Even if an object shown in an image is unknown, a human can make a prediction on the basis of a concept developed by human beings. For example, assume that there is a person who does not know “emu” but knows other birds. When the person looks at an image showing “emu”, the person can predict that it is a kind of bird because it has the body surface covered with specific feathers and has a beak and wings.

On the other hand, in the conventional learning model exemplified in Patent Literature 1, for signal data belonging to an unlearned class, it is possible to calculate the closest one among learned classes as a candidate on the basis of a feature of an image such as color. However, the conventional learning model does not have the concept that has been developed by human beings.

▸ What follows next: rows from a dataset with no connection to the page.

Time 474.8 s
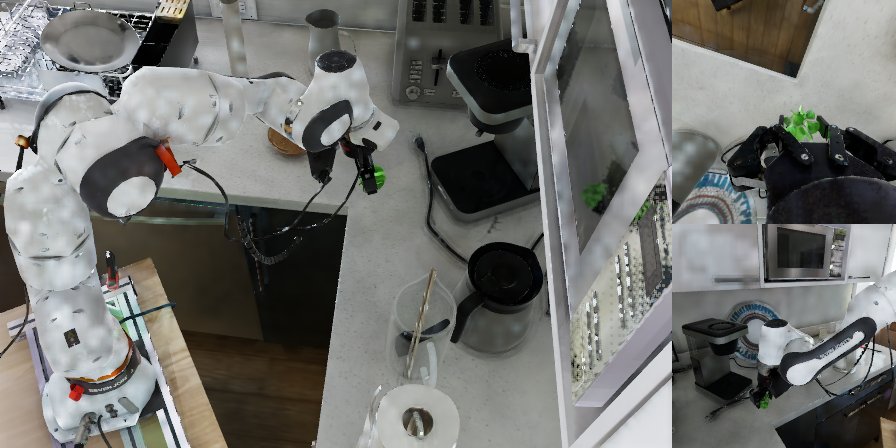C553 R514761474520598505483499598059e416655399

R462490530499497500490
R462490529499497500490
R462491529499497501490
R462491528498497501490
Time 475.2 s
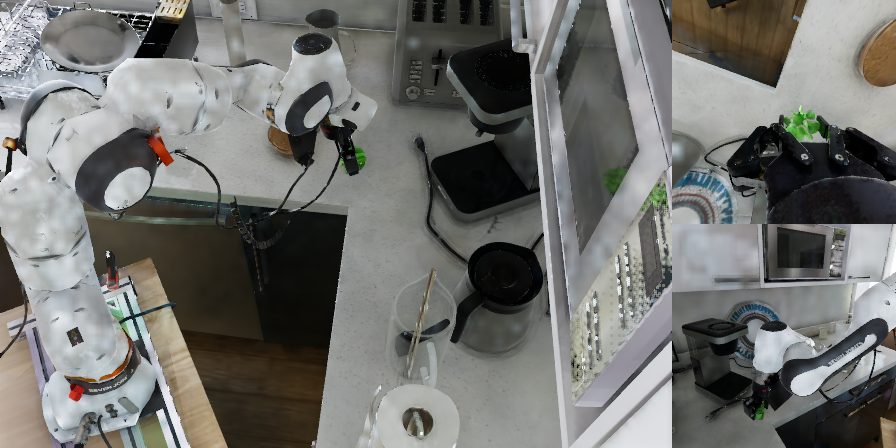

Therefore, in the conventional technology, there is a fear that, an unlearned image of “emu” is classified as “close to capybaras” that is not a bird on the basis of a feature of an image having a brown color, a classification not desirable for humans is performed.

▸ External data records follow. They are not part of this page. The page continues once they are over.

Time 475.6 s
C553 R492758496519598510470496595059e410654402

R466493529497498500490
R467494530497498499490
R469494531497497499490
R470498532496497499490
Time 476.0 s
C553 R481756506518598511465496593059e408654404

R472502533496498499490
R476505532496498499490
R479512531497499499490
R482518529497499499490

An object of a signal identifier according to the present disclosed technology is to solve the above problem and to perform prediction on signal data of an unlearned class in accordance with a concept developed by human beings.

Solution to Problem

A signal identifier according to the present disclosed technology includes an inference model that generates a latent variable in which a distribution for each class in a latent space is defined according to a class of classification, and a second latent variable in which a distribution for each large classification in the latent space is defined according to a large classification of a broader concept of the class.

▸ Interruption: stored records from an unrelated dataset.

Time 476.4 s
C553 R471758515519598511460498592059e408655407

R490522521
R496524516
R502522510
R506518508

Advantageous Effects of Invention

Since the signal identifier according to the present. disclosed technology has the above-described configuration, prediction can be performed on signal data of an unlearned class in accordance with a concept developed by human beings.

BRIEF DESCRIPTION OF DRAWINGS

FIG. 1 is a configuration diagram illustrating a configuration of a signal identifier according to Embodiment 1.

FIG. 2 is a hardware configuration diagram in a case where the signal identifier according to Embodiment 1 is implemented by a computer.

FIG. 3 is a schematic diagram illustrating a configuration. example of a learning unit in a learning phase.

FIG. 4 is a reference diagram illustrating an example of a plot in a latent space and a second latent space.

FIG. 5 is a graph illustrating a comparative example of a result of learning according to the conventional technology and a result of learning according to the present disclosed technology.

DESCRIPTION OF EMBODIMENTS

Embodiment 1

FIG. 1 is a configuration diagram illustrating a configuration of a signal identifier 3 according to Embodiment 1. As illustrated in FIG. 1, the signal identifier 3 includes a learning unit 31 and an inference unit 36. The learning unit 31 includes a known signal learning unit 33.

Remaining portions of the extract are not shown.